About a week after Gebru was fired, members of the Ethical AI team sent their own letter to company leadership. According to a copy obtained by VentureBeat, Ethical AI team members demanded Gebru be reinstated and Samy Bengio remain the direct report manager for the Ethical AI team. They also state that reorganization is sometimes used for “shunting workers who’ve engaged in advocacy and organizing into new roles and managerial relationships.” The letter described Gebru’s termination as having a demoralizing effect on the Ethical AI team and outlined a number of steps needed to re-establish trust. That letter cosigns letters of support for Gebru from Google’s Black Researchers group and the DEI Working Group. A Google spokesperson told VentureBeat an investigation was carried out by outside counsel but declined to share details.
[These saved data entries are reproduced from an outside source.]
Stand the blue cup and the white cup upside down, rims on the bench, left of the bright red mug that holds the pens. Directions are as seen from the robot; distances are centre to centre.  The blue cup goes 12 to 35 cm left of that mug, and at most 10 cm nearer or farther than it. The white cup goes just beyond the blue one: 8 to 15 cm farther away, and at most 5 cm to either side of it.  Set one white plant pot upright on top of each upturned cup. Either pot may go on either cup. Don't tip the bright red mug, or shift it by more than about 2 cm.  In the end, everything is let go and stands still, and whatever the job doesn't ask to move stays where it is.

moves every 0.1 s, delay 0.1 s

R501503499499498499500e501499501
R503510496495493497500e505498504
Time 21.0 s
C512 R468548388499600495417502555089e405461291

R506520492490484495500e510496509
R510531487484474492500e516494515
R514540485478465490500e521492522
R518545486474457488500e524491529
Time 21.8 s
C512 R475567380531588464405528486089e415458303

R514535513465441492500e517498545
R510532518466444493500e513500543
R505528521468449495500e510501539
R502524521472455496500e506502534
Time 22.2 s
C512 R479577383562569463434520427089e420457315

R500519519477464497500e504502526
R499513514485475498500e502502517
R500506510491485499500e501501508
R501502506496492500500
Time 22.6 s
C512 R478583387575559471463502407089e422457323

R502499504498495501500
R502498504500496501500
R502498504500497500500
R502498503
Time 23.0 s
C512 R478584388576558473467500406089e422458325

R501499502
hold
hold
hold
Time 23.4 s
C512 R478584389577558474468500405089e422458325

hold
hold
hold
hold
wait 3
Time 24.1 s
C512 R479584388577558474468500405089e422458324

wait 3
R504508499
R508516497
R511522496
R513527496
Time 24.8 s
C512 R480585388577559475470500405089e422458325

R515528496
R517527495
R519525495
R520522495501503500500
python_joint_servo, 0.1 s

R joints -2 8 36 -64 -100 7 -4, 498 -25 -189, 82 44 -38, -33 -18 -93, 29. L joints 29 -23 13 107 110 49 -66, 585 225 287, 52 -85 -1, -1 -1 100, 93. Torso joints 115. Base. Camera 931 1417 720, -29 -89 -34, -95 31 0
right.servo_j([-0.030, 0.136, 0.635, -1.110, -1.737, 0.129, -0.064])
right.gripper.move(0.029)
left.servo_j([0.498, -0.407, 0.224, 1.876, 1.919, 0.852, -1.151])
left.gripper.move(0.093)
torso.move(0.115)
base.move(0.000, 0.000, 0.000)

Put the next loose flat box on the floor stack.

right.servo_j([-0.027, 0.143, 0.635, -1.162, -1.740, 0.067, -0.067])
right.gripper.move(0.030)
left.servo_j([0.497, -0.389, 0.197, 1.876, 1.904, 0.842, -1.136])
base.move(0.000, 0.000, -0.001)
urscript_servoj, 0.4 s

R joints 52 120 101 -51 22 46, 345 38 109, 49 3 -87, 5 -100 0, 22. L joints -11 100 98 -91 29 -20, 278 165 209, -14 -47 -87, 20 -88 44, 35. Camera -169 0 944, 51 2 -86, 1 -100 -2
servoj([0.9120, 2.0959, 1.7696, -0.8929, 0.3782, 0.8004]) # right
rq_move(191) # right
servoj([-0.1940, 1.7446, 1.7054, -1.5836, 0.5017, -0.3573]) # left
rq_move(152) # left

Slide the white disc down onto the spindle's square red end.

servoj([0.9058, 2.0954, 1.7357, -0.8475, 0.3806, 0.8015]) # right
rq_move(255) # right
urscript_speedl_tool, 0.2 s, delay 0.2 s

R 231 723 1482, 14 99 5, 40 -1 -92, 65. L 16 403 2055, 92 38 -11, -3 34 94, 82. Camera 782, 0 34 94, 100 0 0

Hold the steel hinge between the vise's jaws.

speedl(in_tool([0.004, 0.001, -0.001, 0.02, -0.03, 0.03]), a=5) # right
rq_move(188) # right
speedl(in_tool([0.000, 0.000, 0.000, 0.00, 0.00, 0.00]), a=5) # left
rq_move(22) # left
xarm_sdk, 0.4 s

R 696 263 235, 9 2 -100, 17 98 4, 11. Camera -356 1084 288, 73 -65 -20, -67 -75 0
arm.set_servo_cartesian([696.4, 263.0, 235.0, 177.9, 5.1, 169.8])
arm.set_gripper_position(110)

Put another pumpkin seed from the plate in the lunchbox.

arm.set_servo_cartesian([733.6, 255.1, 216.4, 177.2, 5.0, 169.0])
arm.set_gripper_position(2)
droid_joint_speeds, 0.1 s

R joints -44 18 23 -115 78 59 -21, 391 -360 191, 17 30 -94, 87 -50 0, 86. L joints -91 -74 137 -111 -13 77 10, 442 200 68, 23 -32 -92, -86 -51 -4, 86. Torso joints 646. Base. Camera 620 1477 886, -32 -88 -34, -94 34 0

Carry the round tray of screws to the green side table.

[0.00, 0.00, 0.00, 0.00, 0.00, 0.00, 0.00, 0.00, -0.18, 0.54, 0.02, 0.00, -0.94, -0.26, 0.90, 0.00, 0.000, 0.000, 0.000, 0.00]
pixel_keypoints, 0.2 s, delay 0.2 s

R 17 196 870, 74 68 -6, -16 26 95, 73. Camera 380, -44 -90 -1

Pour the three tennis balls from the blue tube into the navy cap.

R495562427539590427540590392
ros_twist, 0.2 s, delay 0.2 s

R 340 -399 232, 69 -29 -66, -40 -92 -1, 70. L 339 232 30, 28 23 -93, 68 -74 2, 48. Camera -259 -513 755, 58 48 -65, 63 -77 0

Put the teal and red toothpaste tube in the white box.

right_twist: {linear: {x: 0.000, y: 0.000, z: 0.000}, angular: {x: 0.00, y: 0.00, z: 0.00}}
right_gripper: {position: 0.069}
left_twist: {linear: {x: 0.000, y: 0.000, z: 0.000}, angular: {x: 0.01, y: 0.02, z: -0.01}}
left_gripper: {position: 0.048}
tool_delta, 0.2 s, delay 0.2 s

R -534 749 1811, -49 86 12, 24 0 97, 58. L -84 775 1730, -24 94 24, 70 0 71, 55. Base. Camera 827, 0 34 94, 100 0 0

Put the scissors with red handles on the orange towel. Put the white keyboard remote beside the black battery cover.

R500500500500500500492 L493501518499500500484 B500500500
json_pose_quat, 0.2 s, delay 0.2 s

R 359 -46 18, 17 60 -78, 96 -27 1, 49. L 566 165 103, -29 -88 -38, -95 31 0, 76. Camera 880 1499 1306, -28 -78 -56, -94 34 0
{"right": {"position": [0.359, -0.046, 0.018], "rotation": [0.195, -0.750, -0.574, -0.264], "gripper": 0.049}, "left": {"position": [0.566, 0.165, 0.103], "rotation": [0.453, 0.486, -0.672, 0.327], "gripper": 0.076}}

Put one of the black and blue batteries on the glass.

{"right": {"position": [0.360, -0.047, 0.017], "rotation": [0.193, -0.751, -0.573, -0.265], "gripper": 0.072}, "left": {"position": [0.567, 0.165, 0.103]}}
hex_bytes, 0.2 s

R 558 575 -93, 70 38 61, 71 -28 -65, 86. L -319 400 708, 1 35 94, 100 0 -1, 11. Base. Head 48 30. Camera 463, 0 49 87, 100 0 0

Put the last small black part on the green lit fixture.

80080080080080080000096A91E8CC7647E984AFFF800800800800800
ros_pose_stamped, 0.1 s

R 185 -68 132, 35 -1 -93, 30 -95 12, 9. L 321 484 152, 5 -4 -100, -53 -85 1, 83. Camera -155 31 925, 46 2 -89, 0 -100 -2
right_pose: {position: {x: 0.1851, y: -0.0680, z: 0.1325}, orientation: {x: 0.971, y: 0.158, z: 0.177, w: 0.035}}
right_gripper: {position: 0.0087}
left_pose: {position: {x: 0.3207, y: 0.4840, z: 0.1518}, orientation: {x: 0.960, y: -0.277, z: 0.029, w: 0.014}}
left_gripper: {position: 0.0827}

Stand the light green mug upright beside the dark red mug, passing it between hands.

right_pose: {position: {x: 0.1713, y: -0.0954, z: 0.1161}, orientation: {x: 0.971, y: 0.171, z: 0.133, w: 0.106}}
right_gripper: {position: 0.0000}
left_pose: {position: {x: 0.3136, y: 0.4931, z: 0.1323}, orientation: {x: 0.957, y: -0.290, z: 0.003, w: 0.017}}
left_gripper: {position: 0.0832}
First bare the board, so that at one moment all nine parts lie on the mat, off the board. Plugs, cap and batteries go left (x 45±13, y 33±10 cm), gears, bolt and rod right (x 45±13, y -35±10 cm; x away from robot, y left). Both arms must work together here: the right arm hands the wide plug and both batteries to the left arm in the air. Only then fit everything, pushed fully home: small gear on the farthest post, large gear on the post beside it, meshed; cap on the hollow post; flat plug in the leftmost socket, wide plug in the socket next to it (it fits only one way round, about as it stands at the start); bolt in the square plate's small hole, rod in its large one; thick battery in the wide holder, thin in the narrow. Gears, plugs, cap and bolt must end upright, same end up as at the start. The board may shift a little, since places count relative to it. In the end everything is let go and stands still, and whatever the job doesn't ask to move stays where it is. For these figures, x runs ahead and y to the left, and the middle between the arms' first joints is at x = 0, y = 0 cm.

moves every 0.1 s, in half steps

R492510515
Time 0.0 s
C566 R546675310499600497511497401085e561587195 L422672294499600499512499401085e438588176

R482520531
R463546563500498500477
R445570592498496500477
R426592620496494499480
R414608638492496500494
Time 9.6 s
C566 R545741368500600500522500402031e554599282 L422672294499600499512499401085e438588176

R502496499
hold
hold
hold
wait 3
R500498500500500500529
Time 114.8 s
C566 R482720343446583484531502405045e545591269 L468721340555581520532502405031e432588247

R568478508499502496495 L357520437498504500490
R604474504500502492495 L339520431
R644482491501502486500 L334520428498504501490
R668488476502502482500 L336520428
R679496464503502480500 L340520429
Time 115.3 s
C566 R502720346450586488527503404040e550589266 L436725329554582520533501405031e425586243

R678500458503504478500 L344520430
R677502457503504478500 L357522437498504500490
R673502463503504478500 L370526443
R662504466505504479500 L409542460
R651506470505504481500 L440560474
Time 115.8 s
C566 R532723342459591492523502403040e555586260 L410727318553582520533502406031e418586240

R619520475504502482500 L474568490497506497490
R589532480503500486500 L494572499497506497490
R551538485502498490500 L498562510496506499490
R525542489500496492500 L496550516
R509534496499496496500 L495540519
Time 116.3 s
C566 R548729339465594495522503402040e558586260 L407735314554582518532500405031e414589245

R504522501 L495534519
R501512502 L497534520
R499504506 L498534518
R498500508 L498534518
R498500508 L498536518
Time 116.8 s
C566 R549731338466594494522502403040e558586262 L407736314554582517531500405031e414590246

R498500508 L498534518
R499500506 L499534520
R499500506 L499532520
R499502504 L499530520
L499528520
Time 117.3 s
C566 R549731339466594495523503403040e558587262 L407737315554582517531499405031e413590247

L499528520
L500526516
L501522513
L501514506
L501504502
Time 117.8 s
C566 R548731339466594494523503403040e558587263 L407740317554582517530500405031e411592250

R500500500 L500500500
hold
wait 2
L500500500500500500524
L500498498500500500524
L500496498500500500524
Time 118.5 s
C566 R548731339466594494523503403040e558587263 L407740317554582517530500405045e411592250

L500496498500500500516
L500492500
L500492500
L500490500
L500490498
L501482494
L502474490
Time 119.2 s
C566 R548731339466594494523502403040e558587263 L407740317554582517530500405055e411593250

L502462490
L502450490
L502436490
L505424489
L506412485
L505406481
The Ethical AI letter also demands Google maintain and strengthen their team, guarantee the integrity of independent research, and clarify its sensitive review process by the end of Q1 2021. And it calls for a public statement that guarantees research integrity at Google, including in areas tied to the company’s business interests, such as large language models or datasets like JFT-300, a dataset with over a billion labeled images.
A Google spokesperson said Croak will oversee the work of about 100 AI researchers going forward. A source familiar with the matter told VentureBeat a reorganization that brings Google’s numerous AI fairness efforts under a single leader makes sense and had been discussed before Gebru was fired. The question, they said, is whether Google will fund fairness testing and analysis.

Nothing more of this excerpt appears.